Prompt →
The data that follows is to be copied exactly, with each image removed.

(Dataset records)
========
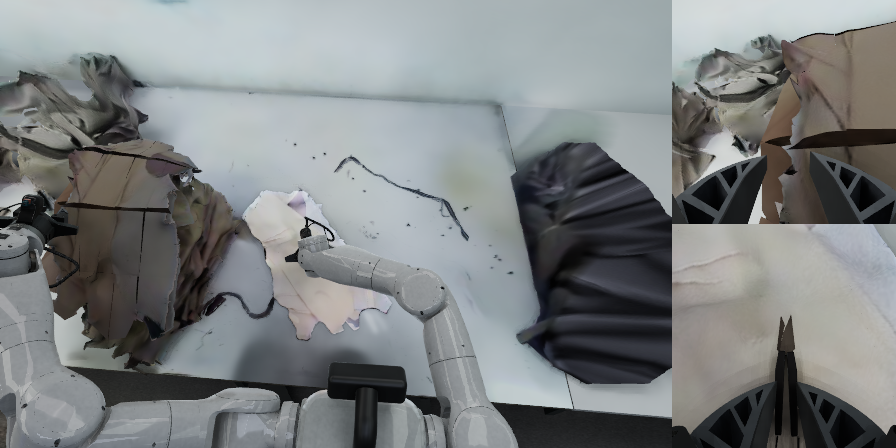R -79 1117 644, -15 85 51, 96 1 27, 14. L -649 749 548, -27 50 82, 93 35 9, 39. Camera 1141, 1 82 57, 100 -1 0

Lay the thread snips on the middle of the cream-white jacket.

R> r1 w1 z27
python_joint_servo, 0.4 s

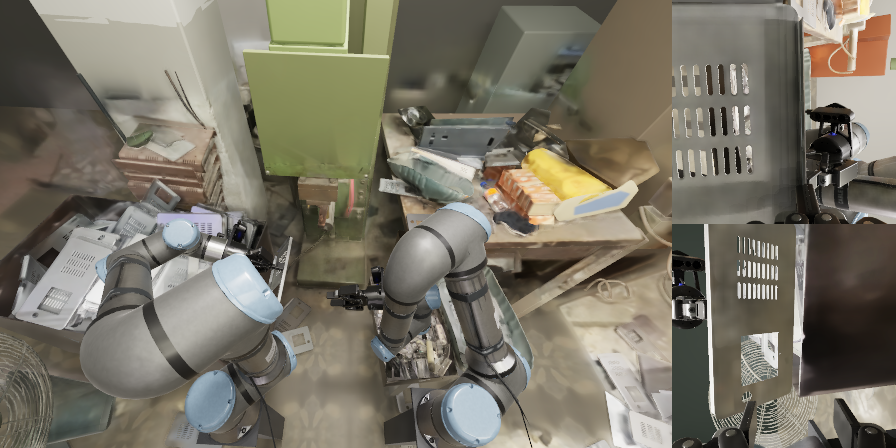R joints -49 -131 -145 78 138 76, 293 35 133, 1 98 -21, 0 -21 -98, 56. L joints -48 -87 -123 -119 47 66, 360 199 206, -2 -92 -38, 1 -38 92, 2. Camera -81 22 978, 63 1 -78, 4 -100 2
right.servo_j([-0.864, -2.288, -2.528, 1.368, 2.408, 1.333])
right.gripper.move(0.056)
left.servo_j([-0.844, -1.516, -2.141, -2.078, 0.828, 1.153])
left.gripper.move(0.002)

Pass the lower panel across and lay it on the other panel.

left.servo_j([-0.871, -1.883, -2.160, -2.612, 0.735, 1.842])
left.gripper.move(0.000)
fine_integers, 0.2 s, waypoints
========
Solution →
R -79 1117 644, -15 85 51, 96 1 27, 14. L -649 749 548, -27 50 82, 93 35 9, 39. Camera 1141, 1 82 57, 100 -1 0

Lay the thread snips on the middle of the cream-white jacket.

R> r1 w1 z27
python_joint_servo, 0.4 s

R joints -49 -131 -145 78 138 76, 293 35 133, 1 98 -21, 0 -21 -98, 56. L joints -48 -87 -123 -119 47 66, 360 199 206, -2 -92 -38, 1 -38 92, 2. Camera -81 22 978, 63 1 -78, 4 -100 2
right.servo_j([-0.864, -2.288, -2.528, 1.368, 2.408, 1.333])
right.gripper.move(0.056)
left.servo_j([-0.844, -1.516, -2.141, -2.078, 0.828, 1.153])
left.gripper.move(0.002)

Pass the lower panel across and lay it on the other panel.

left.servo_j([-0.871, -1.883, -2.160, -2.612, 0.735, 1.842])
left.gripper.move(0.000)
fine_integers, 0.2 s, waypoints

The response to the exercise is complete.